The narrative that emerges from Poland’s politics is that democracy in that country has been subverted by PiS, an authoritarian and intolerant conspiracy that is corrupting the institutions of the state and buying support from a docile electorate. This overlooks the consequences of Poland’s bungled dismantling of state controls over the economy and the willingness of liberals and the left when it held power to tolerate mass unemployment.

It also overlooks historic precedent in the experience of Polish democracy in the inter-war period of the last century, when the country succumbed to military dictatorship. In the 1930s, an earlier generation of political economists, Oskar Lange and Michał Kalecki concluded that, far from strengthening workers’ resolve to create a better, more democratic world, the immiseration of the working class directs that resolve to intolerance, violence, xenophobia, and fascism, and business values order over politics. This element of their political economy was omitted from the post-war discussion of economic reforms in Poland since Poland had full employment under Communism and the West had near-full employment. Virtually all right-thinking people deprecated the lack of democracy under Communism, and the Left understood that full employment was necessary for social democracy. When democracy was achieved, anniversaries of that achievement were celebrated. But the need to sustain that democracy with full employment was ignored. Full employment was supposed to be the outcome of markets working properly, rather than government action.
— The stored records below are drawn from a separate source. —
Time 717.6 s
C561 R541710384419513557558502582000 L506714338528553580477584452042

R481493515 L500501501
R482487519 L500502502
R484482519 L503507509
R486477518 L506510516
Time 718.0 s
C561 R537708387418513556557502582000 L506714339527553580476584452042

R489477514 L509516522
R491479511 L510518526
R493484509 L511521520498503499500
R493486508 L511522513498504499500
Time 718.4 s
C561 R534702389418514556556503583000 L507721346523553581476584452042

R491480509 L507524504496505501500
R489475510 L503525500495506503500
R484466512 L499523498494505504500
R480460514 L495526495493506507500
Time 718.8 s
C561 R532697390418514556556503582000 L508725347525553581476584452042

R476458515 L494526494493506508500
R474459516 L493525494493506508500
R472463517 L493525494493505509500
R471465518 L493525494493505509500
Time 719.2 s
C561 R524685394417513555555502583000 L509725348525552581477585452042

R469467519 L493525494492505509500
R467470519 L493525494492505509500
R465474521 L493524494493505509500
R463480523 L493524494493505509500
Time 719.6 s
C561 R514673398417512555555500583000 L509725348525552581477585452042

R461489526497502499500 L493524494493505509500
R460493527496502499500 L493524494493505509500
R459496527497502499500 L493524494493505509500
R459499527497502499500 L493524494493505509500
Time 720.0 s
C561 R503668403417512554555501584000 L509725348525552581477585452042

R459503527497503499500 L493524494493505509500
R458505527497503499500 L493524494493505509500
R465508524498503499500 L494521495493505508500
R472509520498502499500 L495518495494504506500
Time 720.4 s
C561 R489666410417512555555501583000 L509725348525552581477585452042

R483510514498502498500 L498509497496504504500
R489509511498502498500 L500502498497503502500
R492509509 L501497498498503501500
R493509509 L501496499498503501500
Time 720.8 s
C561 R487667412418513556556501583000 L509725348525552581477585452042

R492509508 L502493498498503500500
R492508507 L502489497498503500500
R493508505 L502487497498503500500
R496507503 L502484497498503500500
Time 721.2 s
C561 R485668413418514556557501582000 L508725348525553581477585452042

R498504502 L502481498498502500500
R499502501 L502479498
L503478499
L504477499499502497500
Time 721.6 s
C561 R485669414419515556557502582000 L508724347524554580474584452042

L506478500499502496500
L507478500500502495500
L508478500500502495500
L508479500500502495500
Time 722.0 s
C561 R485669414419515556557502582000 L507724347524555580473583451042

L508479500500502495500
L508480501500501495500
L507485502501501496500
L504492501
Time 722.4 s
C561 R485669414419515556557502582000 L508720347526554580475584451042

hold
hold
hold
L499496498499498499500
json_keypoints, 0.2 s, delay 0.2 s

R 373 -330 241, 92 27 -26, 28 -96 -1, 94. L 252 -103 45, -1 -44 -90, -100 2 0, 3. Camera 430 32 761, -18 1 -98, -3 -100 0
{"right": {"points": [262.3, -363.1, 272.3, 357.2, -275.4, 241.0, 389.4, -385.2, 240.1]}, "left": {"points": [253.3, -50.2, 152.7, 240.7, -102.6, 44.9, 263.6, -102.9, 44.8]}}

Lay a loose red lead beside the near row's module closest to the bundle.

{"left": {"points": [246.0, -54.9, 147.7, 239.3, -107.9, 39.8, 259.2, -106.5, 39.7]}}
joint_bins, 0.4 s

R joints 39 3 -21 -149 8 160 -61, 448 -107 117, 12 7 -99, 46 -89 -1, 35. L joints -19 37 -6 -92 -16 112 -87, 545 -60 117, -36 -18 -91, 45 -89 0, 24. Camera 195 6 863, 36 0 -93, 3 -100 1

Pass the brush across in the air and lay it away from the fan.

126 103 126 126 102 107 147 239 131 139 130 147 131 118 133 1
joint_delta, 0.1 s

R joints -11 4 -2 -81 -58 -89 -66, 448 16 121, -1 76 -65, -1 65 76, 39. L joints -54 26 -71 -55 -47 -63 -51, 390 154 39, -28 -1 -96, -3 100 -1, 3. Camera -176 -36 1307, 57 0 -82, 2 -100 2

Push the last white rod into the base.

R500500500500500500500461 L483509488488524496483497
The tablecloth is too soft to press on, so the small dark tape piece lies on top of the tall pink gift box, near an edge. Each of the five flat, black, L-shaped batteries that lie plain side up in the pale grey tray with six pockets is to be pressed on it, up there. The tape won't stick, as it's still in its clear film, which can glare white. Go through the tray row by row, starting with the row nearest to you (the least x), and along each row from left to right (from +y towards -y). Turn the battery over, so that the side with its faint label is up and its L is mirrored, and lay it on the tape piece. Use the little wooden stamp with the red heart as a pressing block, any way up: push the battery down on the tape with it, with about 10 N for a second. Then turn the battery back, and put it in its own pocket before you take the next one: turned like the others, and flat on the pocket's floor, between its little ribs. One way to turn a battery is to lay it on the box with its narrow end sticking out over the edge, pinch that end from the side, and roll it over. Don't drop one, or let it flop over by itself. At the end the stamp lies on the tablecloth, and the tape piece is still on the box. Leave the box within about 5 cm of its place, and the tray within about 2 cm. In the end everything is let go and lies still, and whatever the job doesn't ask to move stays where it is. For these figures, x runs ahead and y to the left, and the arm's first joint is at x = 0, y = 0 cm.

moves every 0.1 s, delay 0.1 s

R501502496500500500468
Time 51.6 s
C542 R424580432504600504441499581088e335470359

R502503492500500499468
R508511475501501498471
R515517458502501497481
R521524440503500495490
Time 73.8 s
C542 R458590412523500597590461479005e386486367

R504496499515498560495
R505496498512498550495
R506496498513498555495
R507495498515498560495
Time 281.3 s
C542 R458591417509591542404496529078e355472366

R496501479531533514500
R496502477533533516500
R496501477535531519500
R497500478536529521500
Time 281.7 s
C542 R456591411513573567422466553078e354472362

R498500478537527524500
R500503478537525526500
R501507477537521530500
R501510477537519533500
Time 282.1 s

Thirty years ago, post-communist governments abandoned the full employment that had been agreed with the Solidarity trade union by Poland’s last Communist rulers in their Round Table talks in Gdańsk. In accepting mass unemployment, those governments and the democratic parties that constituted them removed the economic foundation for Poland’s democracy. It is full employment, rather than free markets, that is the precondition for democracy. As the largest party, PiS will have first shot at assembling a coalition. But it is hardly the only danger for Poland’s democracy.